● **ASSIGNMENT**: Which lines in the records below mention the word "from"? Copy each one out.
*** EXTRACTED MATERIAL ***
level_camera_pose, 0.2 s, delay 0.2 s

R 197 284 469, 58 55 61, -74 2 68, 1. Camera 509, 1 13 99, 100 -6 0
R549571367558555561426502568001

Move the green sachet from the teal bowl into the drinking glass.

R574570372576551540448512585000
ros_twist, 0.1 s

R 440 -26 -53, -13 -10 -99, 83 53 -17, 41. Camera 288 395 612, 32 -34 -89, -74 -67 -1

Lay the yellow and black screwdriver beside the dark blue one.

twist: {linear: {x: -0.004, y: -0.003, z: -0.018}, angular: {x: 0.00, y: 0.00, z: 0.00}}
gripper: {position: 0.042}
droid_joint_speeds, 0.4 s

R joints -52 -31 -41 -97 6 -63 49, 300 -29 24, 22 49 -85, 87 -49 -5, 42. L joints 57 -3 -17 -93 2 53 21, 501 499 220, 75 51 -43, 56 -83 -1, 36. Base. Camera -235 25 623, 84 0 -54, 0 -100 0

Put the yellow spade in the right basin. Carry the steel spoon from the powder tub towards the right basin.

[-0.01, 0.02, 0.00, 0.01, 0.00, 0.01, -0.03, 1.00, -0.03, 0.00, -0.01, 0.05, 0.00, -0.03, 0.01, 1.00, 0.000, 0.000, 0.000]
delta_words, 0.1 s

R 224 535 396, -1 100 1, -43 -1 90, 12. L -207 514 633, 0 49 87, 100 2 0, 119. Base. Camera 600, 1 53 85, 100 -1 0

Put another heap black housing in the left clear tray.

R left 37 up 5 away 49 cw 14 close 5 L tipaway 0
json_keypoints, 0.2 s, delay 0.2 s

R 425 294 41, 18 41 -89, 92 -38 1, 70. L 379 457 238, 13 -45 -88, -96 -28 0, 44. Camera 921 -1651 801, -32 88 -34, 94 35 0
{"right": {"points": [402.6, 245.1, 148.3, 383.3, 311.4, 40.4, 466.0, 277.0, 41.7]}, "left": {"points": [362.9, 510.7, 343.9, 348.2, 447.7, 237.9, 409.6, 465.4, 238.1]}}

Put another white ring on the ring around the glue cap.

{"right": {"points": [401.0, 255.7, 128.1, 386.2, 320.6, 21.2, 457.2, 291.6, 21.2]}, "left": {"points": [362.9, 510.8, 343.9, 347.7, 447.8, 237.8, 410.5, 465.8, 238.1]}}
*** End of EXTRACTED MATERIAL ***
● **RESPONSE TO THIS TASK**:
Move the green sachet from the teal bowl into the drinking glass.
Put the yellow spade in the right basin. Carry the steel spoon from the powder tub towards the right basin.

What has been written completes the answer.